WFAN’s Ed Coleman, winner of the Dick Young award as media Person of the Year,
brought back some great memories of early television when he referenced George Gobel’s self-effacing remark that in the world he felt like brown shoes at a gathering of tuxedos.

Coleman’s modesty was not necessary because in this age of loud-mouthed media screamers his informative and measured work on WFAN is one of the treasures we older folks enjoy hearing.

Columbia’s baseball coach Brett Boretti won the Ralph DiLullo Metro Coach of the Year award for his remarkable run of three straight Ivy League championships. In 2015 the Lions won three games in the Miami regional of the NCAA tournament.

Boretti paid tribute to the leadership qualities of his players and his own willingness to hire people smarter than himself.

Mets rookie lefty Steven Matz won the Herb Stein “Star of the Future” award. He was already working out in Florida, but Matz’s father accepted the award gratefully.

Mets’ scout Larry Izzo, who signed Matz, received the night’s biggest ovation as the winner of the Turk Karam Scout of the Year. Izzo assured the audience that as promising as Matz looms on the mound, he’s even a better person.

Izzo quipped that he will forgo his expense account money to help the Mets pay returning outfielder Yoenis Cespedes. He said that in 200 years he then might get paid again.

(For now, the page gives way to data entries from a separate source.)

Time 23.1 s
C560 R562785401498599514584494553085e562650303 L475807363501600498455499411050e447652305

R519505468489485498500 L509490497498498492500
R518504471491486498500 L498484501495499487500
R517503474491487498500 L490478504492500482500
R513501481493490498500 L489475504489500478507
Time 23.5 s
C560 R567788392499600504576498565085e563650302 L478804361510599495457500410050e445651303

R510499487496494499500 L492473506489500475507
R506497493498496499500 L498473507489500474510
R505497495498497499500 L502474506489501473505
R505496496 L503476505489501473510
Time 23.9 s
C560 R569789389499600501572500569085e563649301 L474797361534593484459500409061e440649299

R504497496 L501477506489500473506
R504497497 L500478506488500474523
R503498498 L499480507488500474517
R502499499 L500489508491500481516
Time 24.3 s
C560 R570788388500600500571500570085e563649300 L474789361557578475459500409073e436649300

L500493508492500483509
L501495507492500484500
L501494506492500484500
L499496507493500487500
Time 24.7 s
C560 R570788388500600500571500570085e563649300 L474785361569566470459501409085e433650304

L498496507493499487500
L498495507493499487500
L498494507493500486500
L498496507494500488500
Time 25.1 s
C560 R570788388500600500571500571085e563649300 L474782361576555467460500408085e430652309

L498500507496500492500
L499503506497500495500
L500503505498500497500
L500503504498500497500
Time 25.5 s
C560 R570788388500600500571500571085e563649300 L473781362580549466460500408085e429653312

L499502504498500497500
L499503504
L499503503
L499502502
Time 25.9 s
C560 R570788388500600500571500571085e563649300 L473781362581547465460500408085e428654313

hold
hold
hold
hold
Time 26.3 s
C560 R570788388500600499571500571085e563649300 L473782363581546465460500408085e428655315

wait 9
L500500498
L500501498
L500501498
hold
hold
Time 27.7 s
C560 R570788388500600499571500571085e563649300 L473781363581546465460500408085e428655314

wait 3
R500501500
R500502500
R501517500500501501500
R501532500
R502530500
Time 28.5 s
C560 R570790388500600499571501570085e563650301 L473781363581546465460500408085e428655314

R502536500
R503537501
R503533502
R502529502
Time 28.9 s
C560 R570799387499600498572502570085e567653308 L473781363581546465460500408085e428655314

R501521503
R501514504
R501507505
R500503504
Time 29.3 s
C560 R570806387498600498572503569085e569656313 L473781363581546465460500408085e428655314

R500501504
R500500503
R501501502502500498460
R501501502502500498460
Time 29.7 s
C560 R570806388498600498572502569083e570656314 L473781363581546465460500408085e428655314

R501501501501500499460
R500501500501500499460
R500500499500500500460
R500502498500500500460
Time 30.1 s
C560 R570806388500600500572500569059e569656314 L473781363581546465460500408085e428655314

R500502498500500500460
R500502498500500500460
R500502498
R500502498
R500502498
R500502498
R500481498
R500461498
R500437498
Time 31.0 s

Turning serious, Izzo said that he considers his biggest thrill when he can help a local player win a scholarship to college.

All in all, the scouts dinner as usual provided a wonderful evening. With February now having begun we can lovingly anticipate the sounds of bat on ball and ball in glove before the year's shortest month is even over.

So now more than ever remember: Take it easy but take it!